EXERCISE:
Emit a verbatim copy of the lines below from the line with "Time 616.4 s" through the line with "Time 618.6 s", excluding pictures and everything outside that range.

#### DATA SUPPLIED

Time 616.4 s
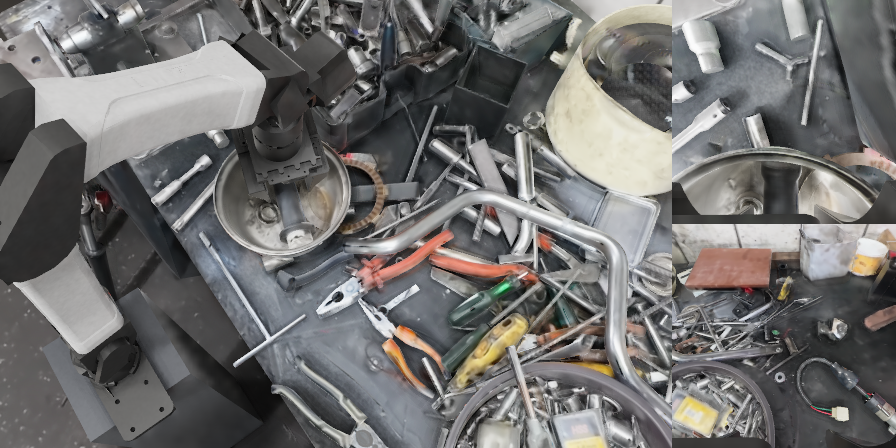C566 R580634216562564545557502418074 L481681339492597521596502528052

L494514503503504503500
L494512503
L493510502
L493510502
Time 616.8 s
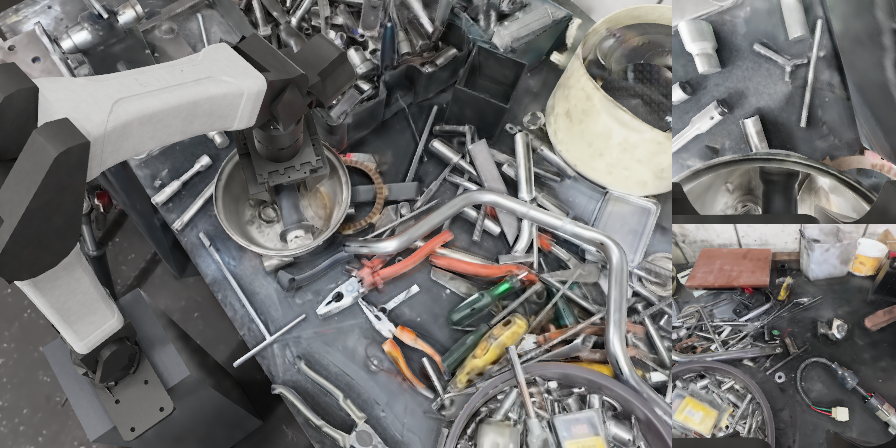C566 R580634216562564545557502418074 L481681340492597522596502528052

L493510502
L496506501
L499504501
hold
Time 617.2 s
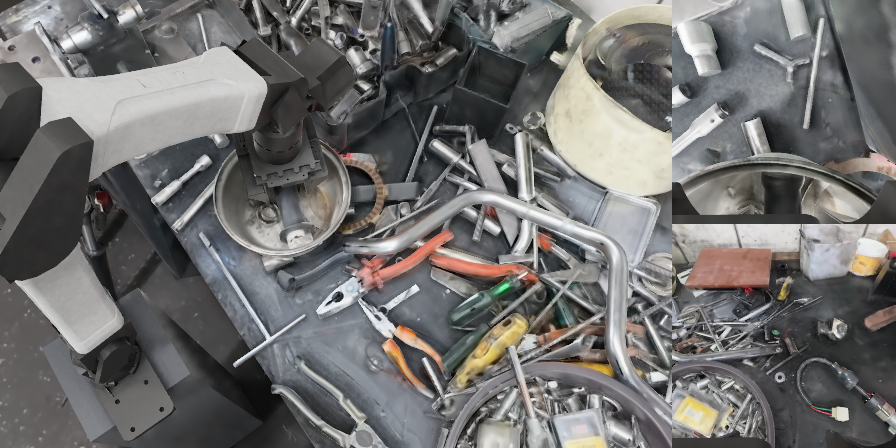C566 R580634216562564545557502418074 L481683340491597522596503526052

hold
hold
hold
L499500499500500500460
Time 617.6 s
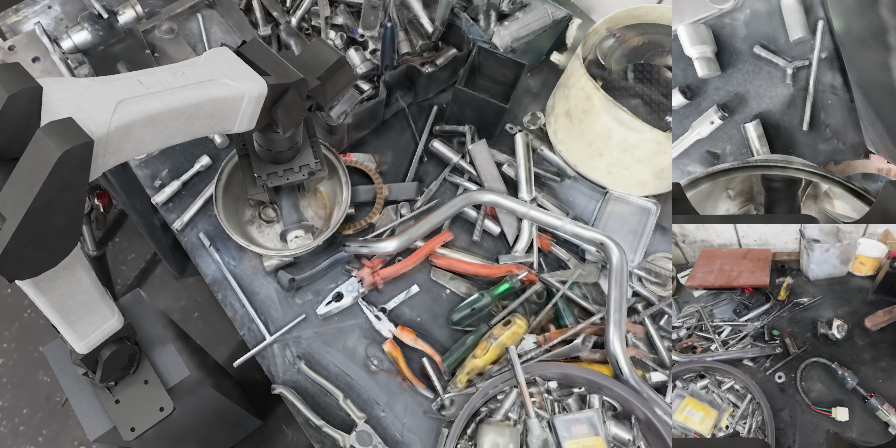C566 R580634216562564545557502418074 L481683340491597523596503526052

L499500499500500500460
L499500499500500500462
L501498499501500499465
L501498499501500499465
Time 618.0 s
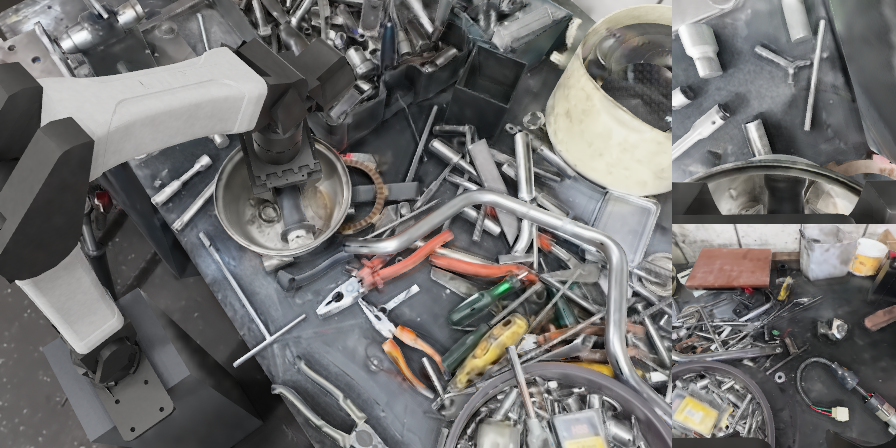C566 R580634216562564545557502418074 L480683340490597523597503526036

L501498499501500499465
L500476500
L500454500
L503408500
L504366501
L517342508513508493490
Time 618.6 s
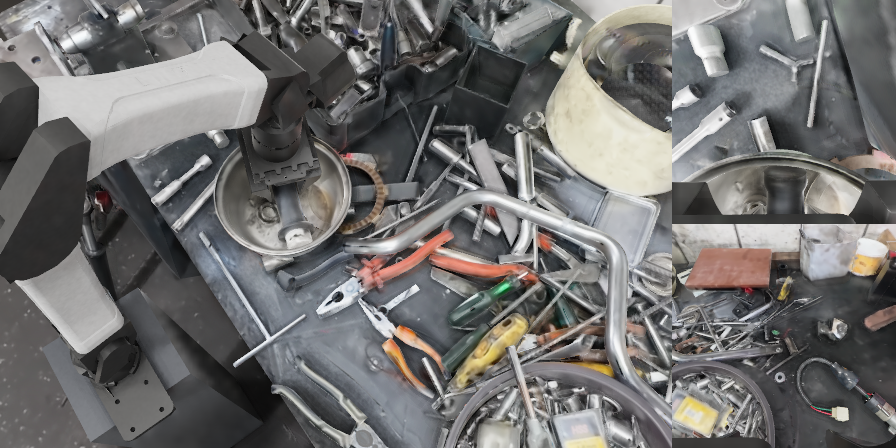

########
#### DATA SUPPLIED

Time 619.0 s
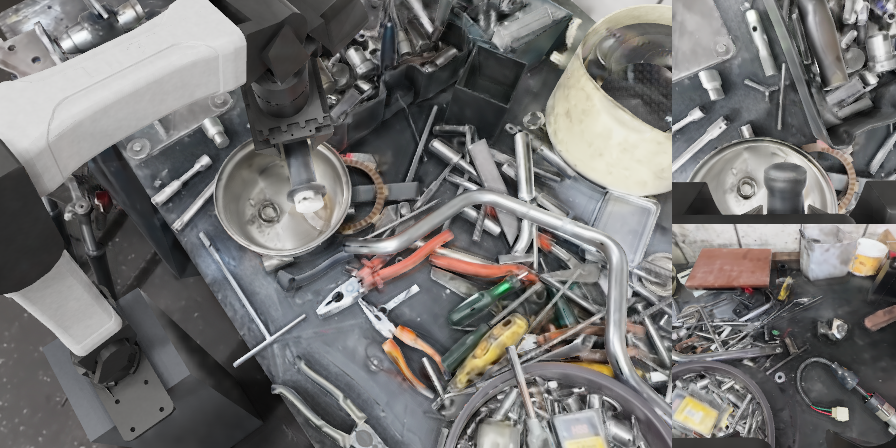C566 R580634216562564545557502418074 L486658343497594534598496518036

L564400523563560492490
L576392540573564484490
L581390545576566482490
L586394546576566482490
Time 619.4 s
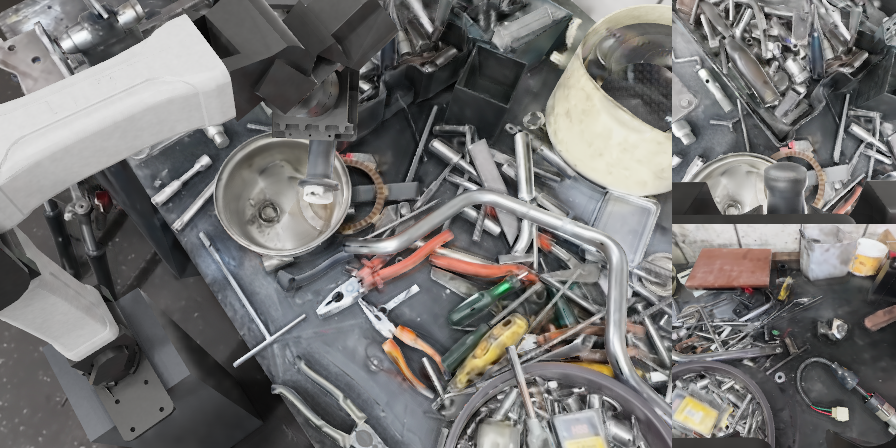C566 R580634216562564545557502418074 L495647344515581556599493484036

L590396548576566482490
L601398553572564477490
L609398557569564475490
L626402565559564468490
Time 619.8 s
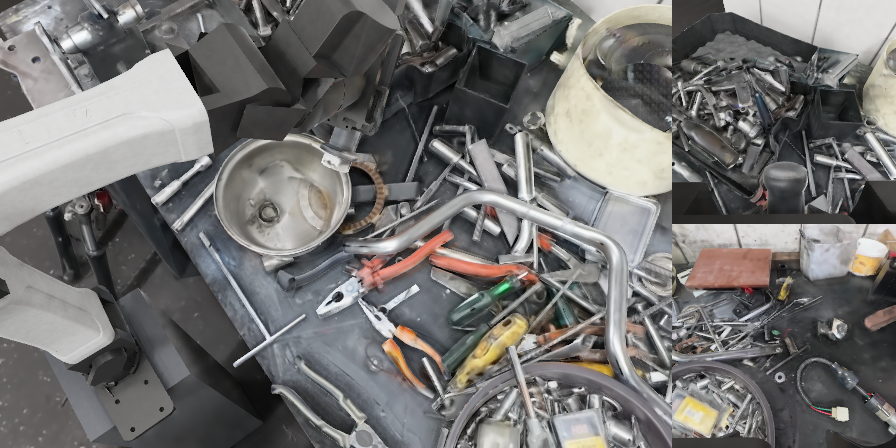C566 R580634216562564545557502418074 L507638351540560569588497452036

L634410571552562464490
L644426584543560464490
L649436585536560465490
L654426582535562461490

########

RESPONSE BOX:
Time 616.4 s
C566 R580634216562564545557502418074 L481681339492597521596502528052

L494514503503504503500
L494512503
L493510502
L493510502
Time 616.8 s
C566 R580634216562564545557502418074 L481681340492597522596502528052

L493510502
L496506501
L499504501
hold
Time 617.2 s
C566 R580634216562564545557502418074 L481683340491597522596503526052

hold
hold
hold
L499500499500500500460
Time 617.6 s
C566 R580634216562564545557502418074 L481683340491597523596503526052

L499500499500500500460
L499500499500500500462
L501498499501500499465
L501498499501500499465
Time 618.0 s
C566 R580634216562564545557502418074 L480683340490597523597503526036

L501498499501500499465
L500476500
L500454500
L503408500
L504366501
L517342508513508493490
Time 618.6 s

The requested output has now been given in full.